What are the odds? What are the actual, statistical, mathematical odds of this happening again? It's impossible. Unless it's not. Unless this is just how it works now. Unless she is the north on my compass, and my feet will just keep carrying me back to her, no matter which direction I choose to walk.

She is my inevitable force.

I stand there for a long time, hidden in the shadow of the bookstore's awning, just watching her. The late afternoon sun filters through the leaves of the old oak tree above her, dappling her in shifting patterns of light and shadow. She looks peaceful. More at ease than I've seen her since the reset.

Whatever she woke up feeling, whatever confusion or sadness she felt from our shared dream, she's processing it the only way she knows how. She's turning it into art. She's taking the chaos and she's giving it a form.

I could walk over there. I could sit on the other end of the bench. I could try to apologize for being a weirdo at lunch. I could try to explain something I don't understand myself.

But for the first time, I understand that my role right now isn't to push. It's to wait. Our entanglement isn't a string for me to pull, it's a connection for us both to feel. Forcing it, rushing it—that's what created the rejection. She needs to feel the pull, too. She needs to wonder why the universe keeps putting this strange, familiar boy in her path.

So I don't move. I just watch her from across the street, a quiet, unseen guardian of her peace.

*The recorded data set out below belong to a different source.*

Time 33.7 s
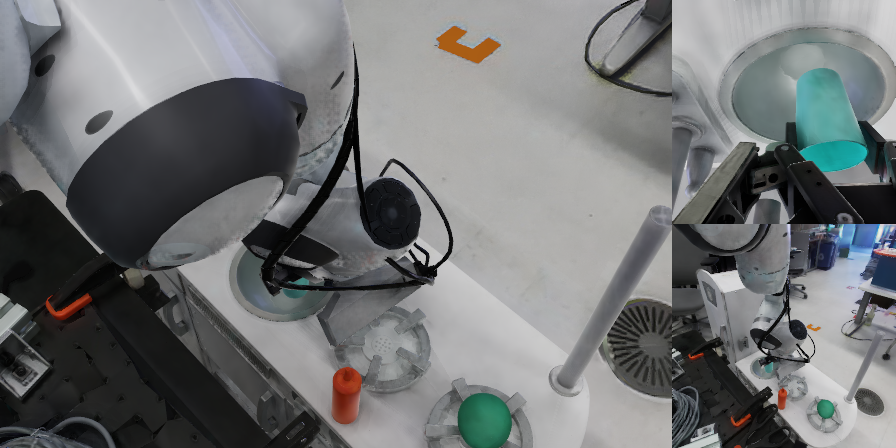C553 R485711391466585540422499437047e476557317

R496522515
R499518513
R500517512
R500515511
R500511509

After a few minutes, she stops drawing. She closes her sketchbook, a soft, final thud. She just sits there, looking up at the sky, her expression thoughtful.

And then, as if she can feel my eyes on her, she slowly turns her head. Her gaze sweeps across the street, across the cars, across the space between us.

And her eyes meet mine.

She doesn't look away. She doesn't flinch. She just… looks. And I look back.

There's no confusion in her expression now. No anger. Just a quiet, unnerving, profound stillness.

A question.

An echo.

An acknowledgment of the invisible, unbreakable thread that binds us together, stretching across a busy street on a Tuesday afternoon. Stretching across time itself.